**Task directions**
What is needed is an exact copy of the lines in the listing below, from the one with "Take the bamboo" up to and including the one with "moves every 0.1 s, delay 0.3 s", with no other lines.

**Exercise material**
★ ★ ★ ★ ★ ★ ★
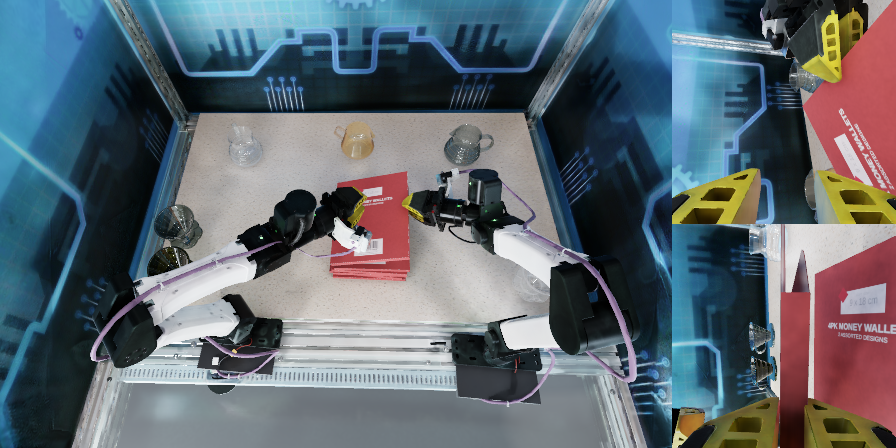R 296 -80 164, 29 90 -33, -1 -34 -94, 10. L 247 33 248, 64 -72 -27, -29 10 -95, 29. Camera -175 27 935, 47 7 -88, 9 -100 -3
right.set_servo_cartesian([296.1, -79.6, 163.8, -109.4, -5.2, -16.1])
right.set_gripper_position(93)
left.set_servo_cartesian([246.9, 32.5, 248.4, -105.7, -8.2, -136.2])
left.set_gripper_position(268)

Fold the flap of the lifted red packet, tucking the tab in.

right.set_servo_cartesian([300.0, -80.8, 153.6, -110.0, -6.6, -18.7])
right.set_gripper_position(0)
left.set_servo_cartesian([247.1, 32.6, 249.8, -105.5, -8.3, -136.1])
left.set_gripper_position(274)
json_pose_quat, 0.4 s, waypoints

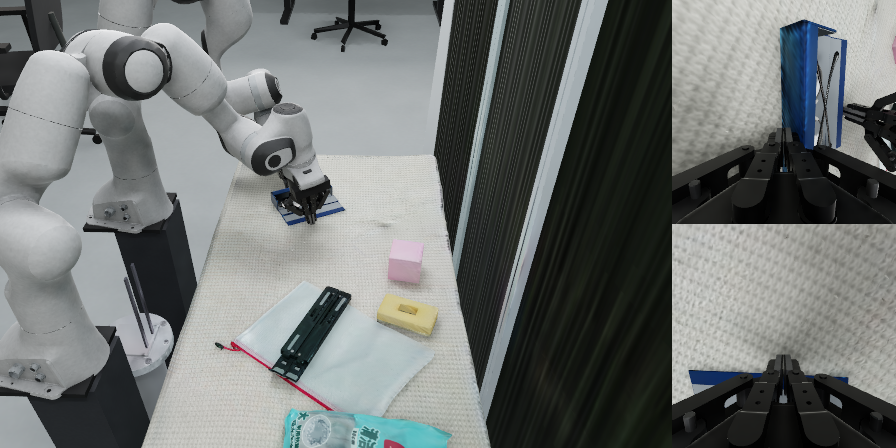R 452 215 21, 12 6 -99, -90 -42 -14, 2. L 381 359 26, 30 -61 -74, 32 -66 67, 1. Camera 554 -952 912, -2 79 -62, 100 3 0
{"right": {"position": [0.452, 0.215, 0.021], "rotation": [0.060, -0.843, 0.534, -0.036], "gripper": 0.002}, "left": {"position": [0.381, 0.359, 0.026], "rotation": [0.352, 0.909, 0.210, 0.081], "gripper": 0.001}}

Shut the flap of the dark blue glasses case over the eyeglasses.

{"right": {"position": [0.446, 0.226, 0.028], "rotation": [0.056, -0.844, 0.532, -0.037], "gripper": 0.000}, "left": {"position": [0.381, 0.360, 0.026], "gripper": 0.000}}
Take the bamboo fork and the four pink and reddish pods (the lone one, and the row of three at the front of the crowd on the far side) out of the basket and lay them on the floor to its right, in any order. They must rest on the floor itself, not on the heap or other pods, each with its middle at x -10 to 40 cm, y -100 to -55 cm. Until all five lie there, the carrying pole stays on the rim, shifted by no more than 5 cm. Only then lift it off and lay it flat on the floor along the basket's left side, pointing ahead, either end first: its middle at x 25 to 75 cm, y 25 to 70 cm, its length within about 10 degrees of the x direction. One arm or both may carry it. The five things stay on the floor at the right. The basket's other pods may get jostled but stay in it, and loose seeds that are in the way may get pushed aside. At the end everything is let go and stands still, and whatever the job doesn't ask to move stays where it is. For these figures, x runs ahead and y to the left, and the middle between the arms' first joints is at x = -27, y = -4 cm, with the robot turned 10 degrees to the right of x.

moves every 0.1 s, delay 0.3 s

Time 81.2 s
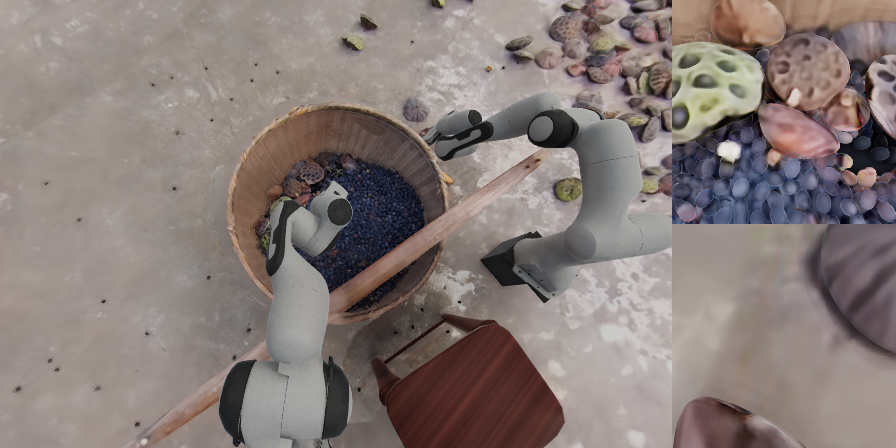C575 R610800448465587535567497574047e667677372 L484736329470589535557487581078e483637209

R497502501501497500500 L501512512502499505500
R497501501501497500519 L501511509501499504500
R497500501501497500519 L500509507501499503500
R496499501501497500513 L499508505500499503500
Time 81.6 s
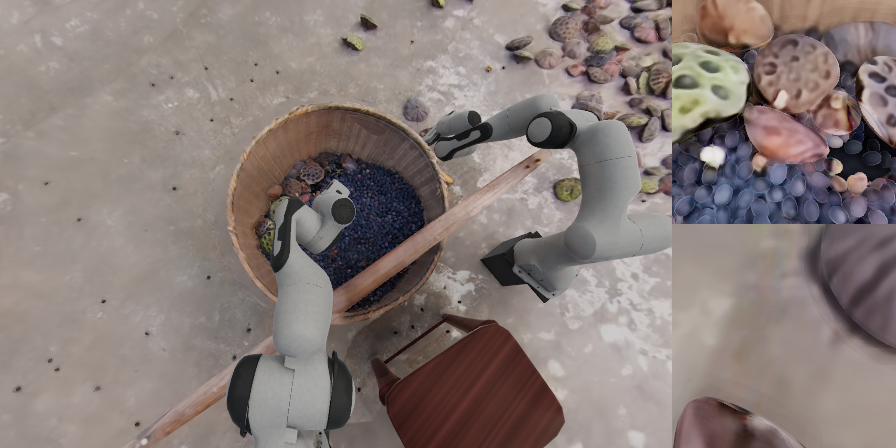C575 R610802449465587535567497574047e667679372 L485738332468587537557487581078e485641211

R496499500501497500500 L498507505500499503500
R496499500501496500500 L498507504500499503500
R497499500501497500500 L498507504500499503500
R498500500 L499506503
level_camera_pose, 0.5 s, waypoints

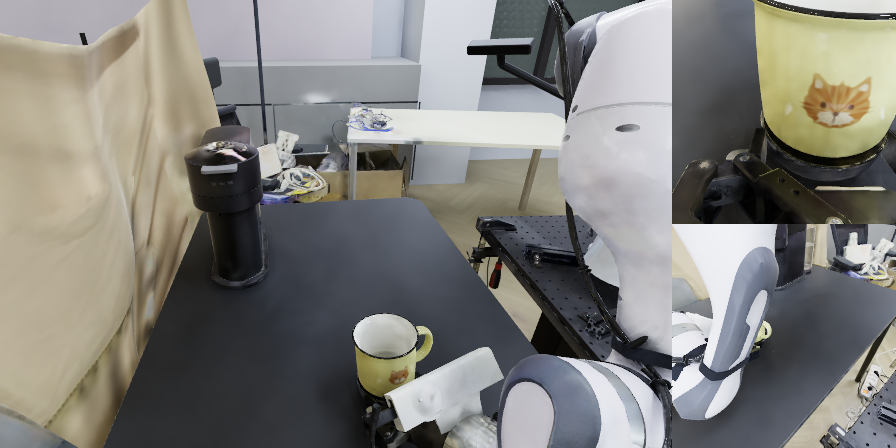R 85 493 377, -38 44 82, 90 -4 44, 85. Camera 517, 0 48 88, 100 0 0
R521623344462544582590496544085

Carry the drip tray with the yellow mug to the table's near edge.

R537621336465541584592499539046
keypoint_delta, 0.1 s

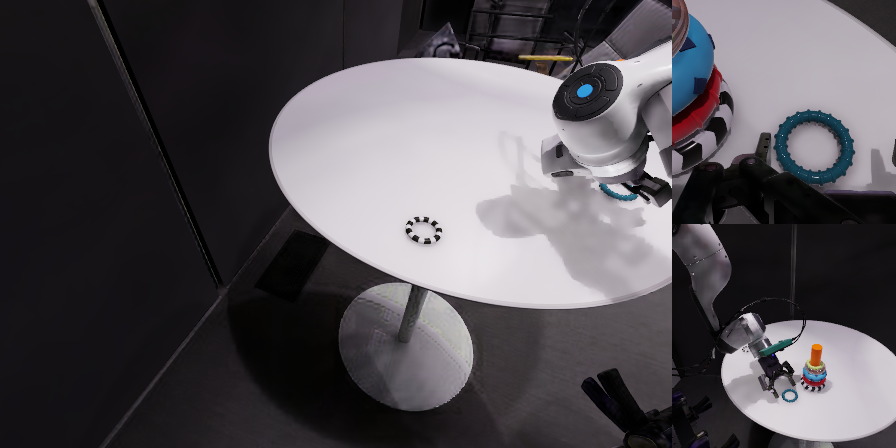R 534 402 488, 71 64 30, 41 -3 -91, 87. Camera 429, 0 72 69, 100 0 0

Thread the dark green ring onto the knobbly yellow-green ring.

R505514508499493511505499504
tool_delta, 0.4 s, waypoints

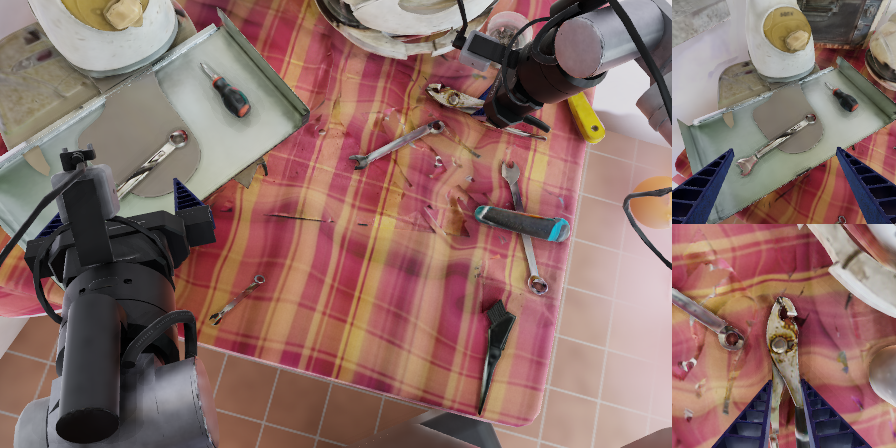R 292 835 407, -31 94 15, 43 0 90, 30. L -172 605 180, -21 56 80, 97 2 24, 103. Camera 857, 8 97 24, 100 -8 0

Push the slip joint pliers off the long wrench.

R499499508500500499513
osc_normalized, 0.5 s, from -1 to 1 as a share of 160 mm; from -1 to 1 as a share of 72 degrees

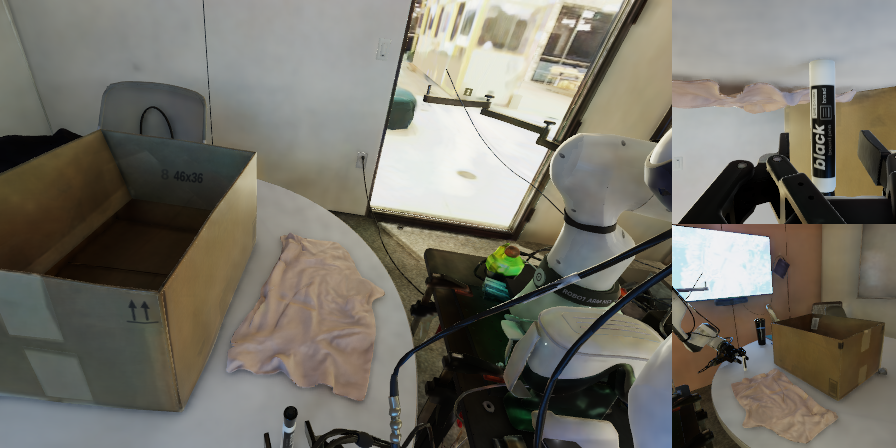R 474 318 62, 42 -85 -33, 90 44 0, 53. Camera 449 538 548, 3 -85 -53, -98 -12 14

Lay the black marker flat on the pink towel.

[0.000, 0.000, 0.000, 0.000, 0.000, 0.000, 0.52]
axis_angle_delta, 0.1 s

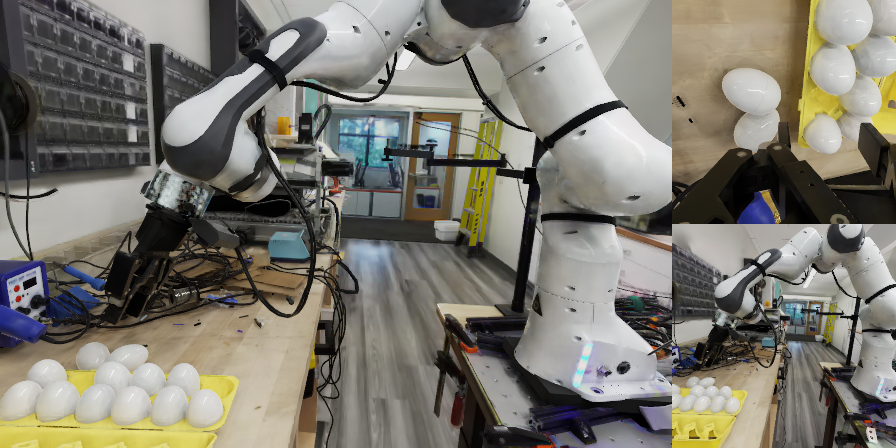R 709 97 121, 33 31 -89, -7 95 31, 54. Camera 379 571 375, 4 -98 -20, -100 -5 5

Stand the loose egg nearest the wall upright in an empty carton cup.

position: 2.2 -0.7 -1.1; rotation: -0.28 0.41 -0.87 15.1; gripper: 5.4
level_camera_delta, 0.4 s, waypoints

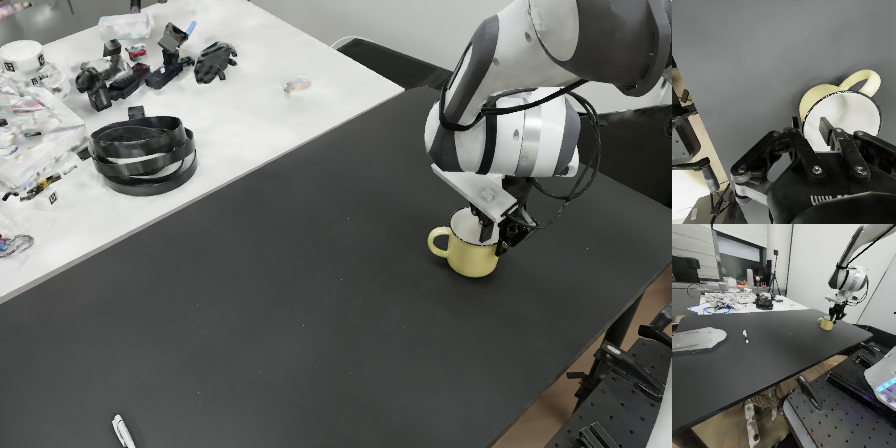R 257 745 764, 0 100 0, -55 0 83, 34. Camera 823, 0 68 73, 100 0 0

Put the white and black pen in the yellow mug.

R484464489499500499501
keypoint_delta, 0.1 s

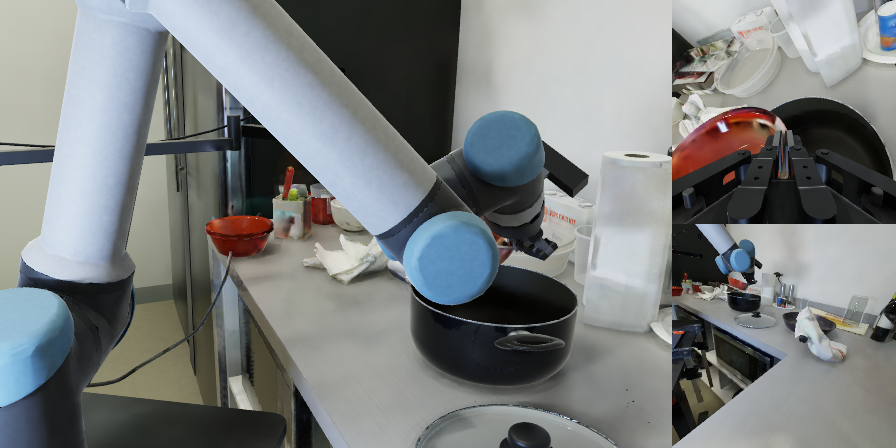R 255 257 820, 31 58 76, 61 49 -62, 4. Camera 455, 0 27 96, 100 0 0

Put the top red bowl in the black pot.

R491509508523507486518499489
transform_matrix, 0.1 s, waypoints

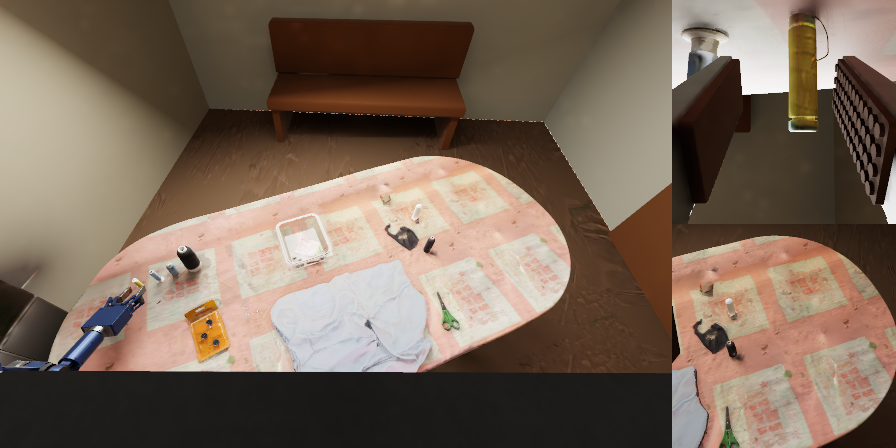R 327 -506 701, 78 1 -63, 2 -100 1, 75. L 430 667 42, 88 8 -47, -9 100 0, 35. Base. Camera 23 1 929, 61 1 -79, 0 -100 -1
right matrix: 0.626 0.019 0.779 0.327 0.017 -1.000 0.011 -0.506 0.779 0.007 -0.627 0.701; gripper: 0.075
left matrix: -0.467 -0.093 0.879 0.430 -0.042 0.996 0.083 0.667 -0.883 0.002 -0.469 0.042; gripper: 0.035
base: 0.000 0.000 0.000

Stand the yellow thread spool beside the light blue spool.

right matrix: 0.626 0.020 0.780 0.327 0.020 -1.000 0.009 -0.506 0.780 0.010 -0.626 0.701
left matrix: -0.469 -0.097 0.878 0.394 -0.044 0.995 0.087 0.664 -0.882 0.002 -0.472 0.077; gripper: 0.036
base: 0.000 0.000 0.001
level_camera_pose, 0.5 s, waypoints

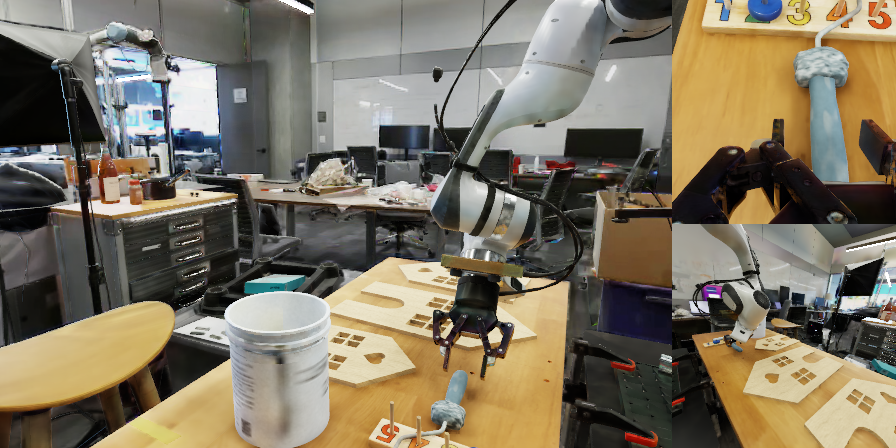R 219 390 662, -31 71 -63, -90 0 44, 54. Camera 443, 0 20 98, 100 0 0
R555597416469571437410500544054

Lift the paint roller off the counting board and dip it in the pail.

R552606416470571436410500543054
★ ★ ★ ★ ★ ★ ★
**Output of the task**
Take the bamboo fork and the four pink and reddish pods (the lone one, and the row of three at the front of the crowd on the far side) out of the basket and lay them on the floor to its right, in any order. They must rest on the floor itself, not on the heap or other pods, each with its middle at x -10 to 40 cm, y -100 to -55 cm. Until all five lie there, the carrying pole stays on the rim, shifted by no more than 5 cm. Only then lift it off and lay it flat on the floor along the basket's left side, pointing ahead, either end first: its middle at x 25 to 75 cm, y 25 to 70 cm, its length within about 10 degrees of the x direction. One arm or both may carry it. The five things stay on the floor at the right. The basket's other pods may get jostled but stay in it, and loose seeds that are in the way may get pushed aside. At the end everything is let go and stands still, and whatever the job doesn't ask to move stays where it is. For these figures, x runs ahead and y to the left, and the middle between the arms' first joints is at x = -27, y = -4 cm, with the robot turned 10 degrees to the right of x.

moves every 0.1 s, delay 0.3 s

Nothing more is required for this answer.